Along with that came a perfectionism that led Jack Pfeiffer, for many years his producer at RCA Records, to declare that Heifetz had the best ear in the business. “He would spend a whole recording session just working on the balance between instruments. And then when we recorded him, he insisted that the engineer make no change in dynamics. ‘Keep your cotton pickin’ hands off the dials!’ he’d say.” The legendary acerbity was one of the last of a series of public postures, and a strong argument can be made that he was driven to it by the sycophants who clog the music business. As press rep Constance Hope observed, “... the only time his famous poker face is in evidence off the stage is when Mother No. 4,978 begins that famous conversational faux pas: ‘Mr. Heifetz, if you could only listen to my Jerome for just one number ...’”

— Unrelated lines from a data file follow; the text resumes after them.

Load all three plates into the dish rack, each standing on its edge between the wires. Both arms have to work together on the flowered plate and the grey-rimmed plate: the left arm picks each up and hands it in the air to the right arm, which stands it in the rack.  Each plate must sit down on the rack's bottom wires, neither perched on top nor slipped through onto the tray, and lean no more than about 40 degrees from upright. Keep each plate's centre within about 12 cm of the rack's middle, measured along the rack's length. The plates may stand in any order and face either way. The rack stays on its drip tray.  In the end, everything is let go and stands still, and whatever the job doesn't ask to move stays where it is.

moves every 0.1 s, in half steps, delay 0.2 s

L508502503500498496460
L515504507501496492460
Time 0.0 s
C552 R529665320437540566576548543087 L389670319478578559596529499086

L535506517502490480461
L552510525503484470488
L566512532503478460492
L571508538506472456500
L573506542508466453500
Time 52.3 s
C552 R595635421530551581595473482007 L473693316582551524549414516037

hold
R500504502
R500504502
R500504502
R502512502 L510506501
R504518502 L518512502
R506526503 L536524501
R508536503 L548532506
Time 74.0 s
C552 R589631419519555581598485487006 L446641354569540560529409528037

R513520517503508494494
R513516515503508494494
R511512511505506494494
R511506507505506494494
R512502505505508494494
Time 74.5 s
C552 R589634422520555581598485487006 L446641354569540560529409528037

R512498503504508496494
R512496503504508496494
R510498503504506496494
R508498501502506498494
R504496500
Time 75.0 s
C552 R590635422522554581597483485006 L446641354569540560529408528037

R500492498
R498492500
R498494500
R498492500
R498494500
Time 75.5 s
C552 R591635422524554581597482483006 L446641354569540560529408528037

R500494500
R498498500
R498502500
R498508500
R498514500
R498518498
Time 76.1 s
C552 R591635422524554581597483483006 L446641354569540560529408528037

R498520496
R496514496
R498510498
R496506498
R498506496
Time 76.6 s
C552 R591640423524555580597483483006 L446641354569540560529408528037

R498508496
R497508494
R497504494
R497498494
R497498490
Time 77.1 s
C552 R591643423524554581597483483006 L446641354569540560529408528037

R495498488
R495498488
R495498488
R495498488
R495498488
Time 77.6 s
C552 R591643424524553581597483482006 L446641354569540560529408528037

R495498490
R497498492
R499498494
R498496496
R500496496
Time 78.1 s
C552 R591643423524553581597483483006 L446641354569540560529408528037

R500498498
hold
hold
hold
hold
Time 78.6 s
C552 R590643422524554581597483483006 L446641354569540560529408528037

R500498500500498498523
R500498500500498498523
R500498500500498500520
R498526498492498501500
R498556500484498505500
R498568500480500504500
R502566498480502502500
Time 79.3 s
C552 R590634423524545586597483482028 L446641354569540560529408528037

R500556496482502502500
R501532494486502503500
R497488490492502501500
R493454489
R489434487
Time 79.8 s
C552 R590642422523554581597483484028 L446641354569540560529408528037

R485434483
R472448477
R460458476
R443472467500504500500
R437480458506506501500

Heifetz came to this country at the age of 16 with an amazing reputation behind him; his 1917 Carnegie Hall debut confirmed the legend even as he and his family adopted a new country.

“Jascha himself moved through the uproar with the calm detachment of the moon,” reported a New Yorker magazine profile ten years later. “He was excited enough, though, when fame took concrete shape a few weeks later and the family bought an automobile. Also, playing at Smith College the same season, he was almost paralyzed with fright, but that was because the audience was composed almost entirely of girls.”

He fell in with Manhattan’s literary crowd of the 1920s, and was a guest at the legendary Round Table at the Algonquin Hotel. When that group produced a satire of Broadway in a Broadway theater one night, Heifetz provided off-stage musical continuity. He was himself a skilled writer, refusing to attach his name to anything but his own work. Throughout the ’30s and ’40s he published several magazine pieces on subjects as varied as radio broadcasting and music education for children.

He tried his hand at the movies, taking on a full-blown speaking role in Goldwyn’s “They Shall Have Music” (the obits were incorrect in reporting that he spoke only one line) and a series of shorter films, each of them giving a tantalizing look at the violinist at work.

The consistency that informed his music could be found in all aspects of his protean life, but the best posthumous remembrance remains in the recordings. Between 1917 and 1972 he committed most of his massive repertory to disc, and it will stand as testimony to a talent that had no equal.